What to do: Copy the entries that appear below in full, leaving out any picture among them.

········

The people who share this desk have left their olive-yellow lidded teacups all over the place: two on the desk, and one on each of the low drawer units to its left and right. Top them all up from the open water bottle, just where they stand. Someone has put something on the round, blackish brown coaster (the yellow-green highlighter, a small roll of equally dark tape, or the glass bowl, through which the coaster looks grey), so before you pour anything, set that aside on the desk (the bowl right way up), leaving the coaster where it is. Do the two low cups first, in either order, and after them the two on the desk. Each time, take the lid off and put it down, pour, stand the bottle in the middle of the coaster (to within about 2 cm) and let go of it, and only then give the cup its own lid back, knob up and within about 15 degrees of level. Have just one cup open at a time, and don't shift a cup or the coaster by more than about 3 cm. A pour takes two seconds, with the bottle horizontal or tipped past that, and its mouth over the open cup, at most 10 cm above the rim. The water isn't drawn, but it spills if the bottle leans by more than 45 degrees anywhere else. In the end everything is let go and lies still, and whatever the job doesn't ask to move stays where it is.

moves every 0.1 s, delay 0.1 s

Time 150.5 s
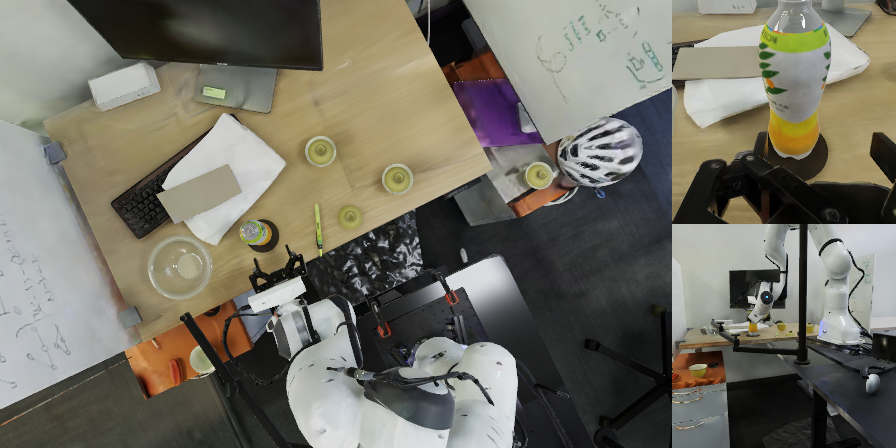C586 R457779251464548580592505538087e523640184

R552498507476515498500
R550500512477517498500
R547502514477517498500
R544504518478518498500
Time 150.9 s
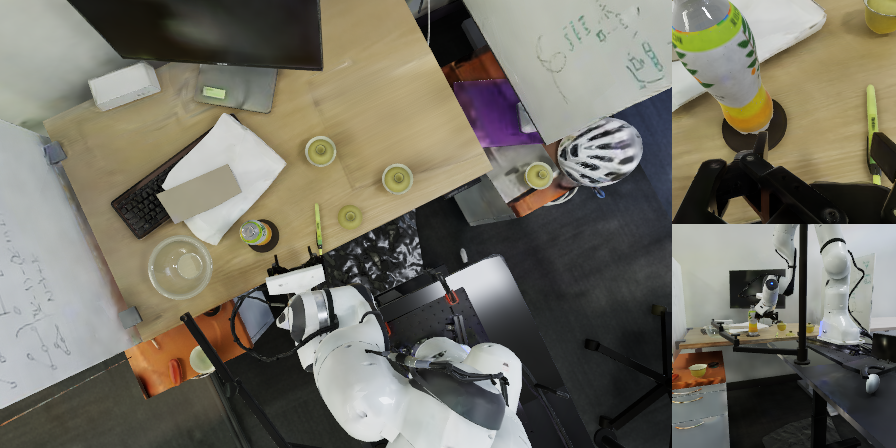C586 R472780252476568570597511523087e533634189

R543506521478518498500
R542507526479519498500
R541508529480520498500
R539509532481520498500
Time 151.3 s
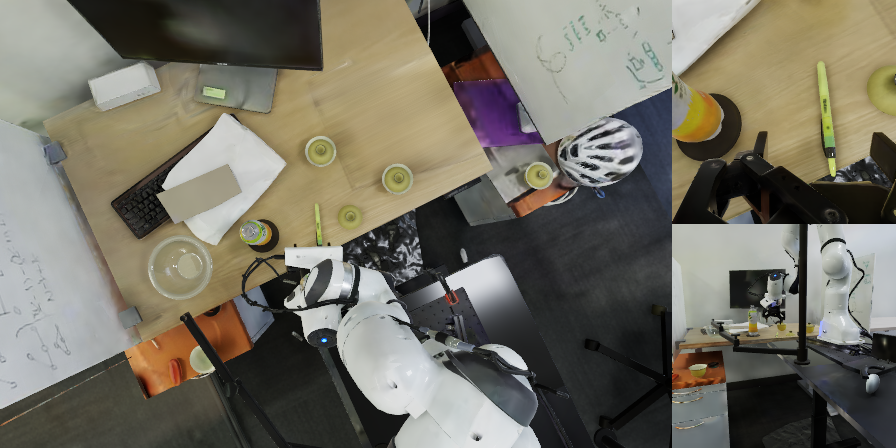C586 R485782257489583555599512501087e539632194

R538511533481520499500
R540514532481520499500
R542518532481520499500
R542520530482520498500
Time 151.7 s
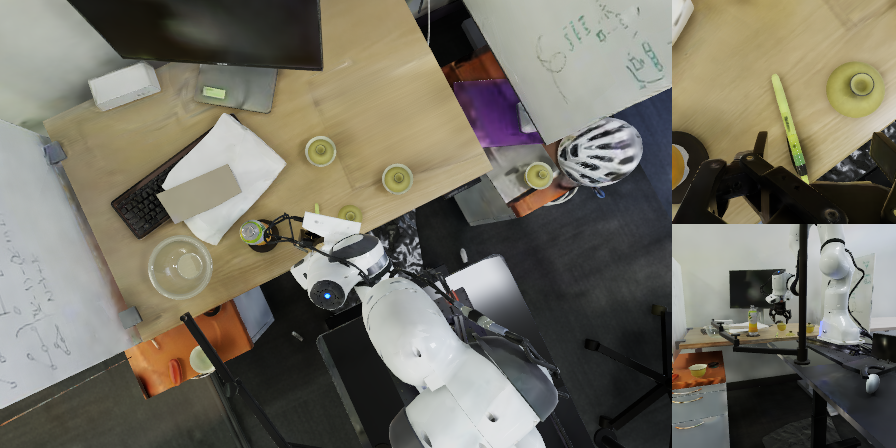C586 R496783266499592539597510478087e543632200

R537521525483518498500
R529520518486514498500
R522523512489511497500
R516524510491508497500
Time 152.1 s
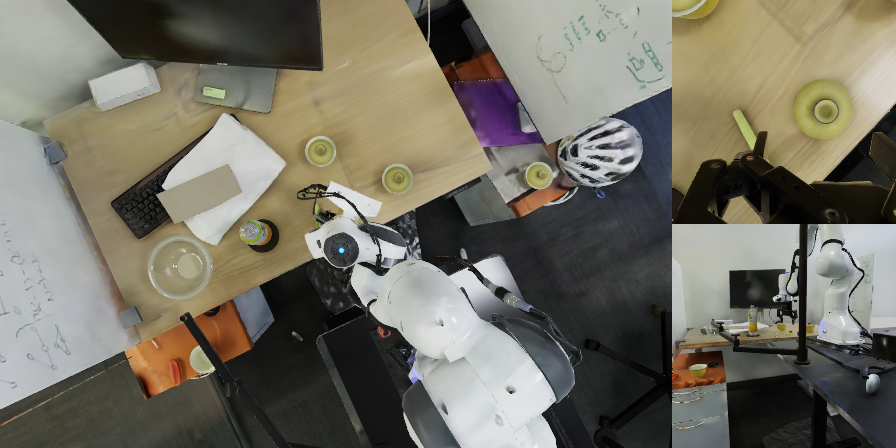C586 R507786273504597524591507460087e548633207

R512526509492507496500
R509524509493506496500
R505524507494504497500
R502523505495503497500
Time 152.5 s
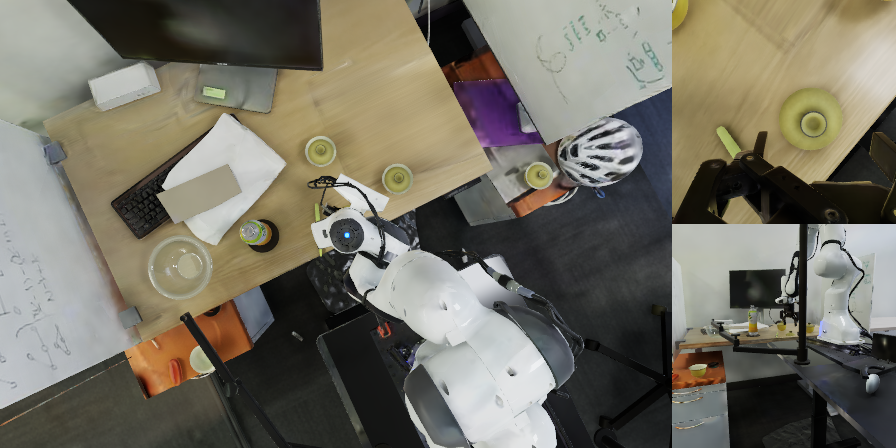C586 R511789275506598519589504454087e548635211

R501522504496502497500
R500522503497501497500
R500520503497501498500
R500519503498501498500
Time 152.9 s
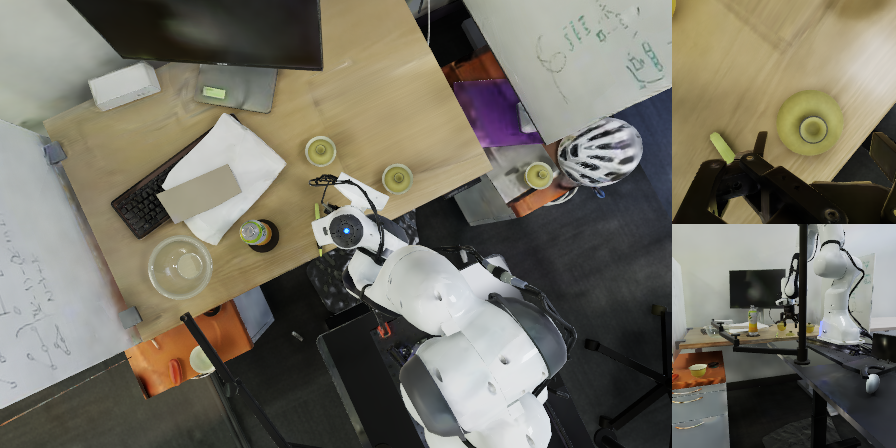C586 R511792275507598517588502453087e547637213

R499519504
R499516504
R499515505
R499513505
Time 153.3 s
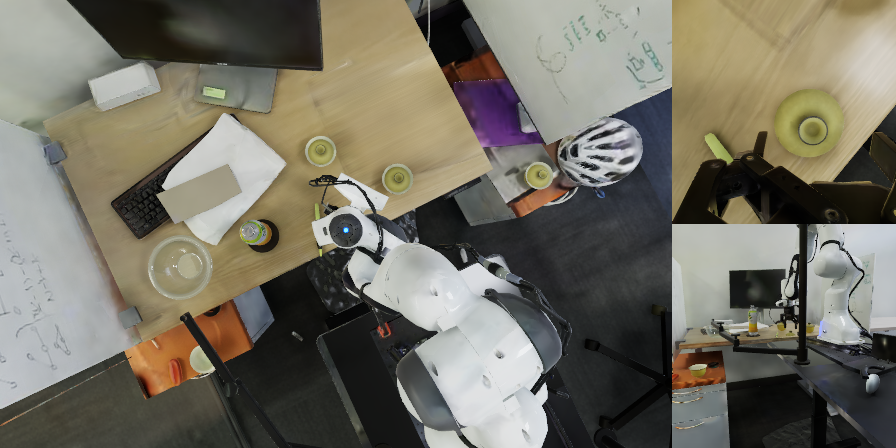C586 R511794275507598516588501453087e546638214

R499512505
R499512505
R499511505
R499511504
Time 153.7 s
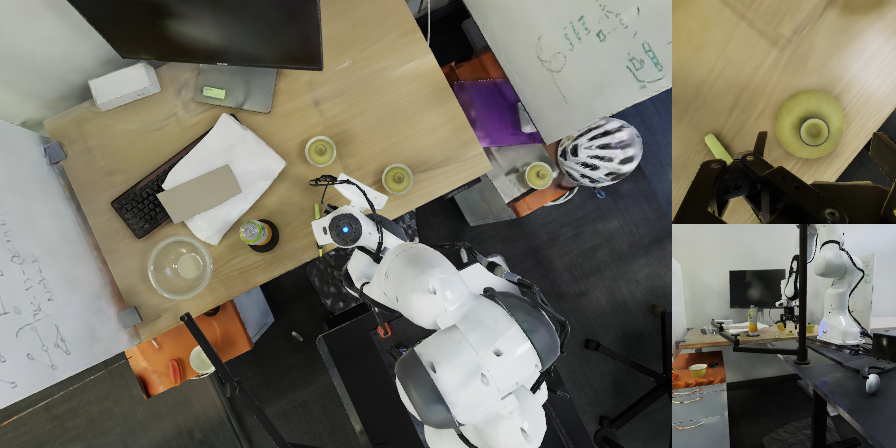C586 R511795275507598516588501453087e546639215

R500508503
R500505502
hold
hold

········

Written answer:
The people who share this desk have left their olive-yellow lidded teacups all over the place: two on the desk, and one on each of the low drawer units to its left and right. Top them all up from the open water bottle, just where they stand. Someone has put something on the round, blackish brown coaster (the yellow-green highlighter, a small roll of equally dark tape, or the glass bowl, through which the coaster looks grey), so before you pour anything, set that aside on the desk (the bowl right way up), leaving the coaster where it is. Do the two low cups first, in either order, and after them the two on the desk. Each time, take the lid off and put it down, pour, stand the bottle in the middle of the coaster (to within about 2 cm) and let go of it, and only then give the cup its own lid back, knob up and within about 15 degrees of level. Have just one cup open at a time, and don't shift a cup or the coaster by more than about 3 cm. A pour takes two seconds, with the bottle horizontal or tipped past that, and its mouth over the open cup, at most 10 cm above the rim. The water isn't drawn, but it spills if the bottle leans by more than 45 degrees anywhere else. In the end everything is let go and lies still, and whatever the job doesn't ask to move stays where it is.

moves every 0.1 s, delay 0.1 s

Time 150.5 s
C586 R457779251464548580592505538087e523640184

R552498507476515498500
R550500512477517498500
R547502514477517498500
R544504518478518498500
Time 150.9 s
C586 R472780252476568570597511523087e533634189

R543506521478518498500
R542507526479519498500
R541508529480520498500
R539509532481520498500
Time 151.3 s
C586 R485782257489583555599512501087e539632194

R538511533481520499500
R540514532481520499500
R542518532481520499500
R542520530482520498500
Time 151.7 s
C586 R496783266499592539597510478087e543632200

R537521525483518498500
R529520518486514498500
R522523512489511497500
R516524510491508497500
Time 152.1 s
C586 R507786273504597524591507460087e548633207

R512526509492507496500
R509524509493506496500
R505524507494504497500
R502523505495503497500
Time 152.5 s
C586 R511789275506598519589504454087e548635211

R501522504496502497500
R500522503497501497500
R500520503497501498500
R500519503498501498500
Time 152.9 s
C586 R511792275507598517588502453087e547637213

R499519504
R499516504
R499515505
R499513505
Time 153.3 s
C586 R511794275507598516588501453087e546638214

R499512505
R499512505
R499511505
R499511504
Time 153.7 s
C586 R511795275507598516588501453087e546639215

R500508503
R500505502
hold
hold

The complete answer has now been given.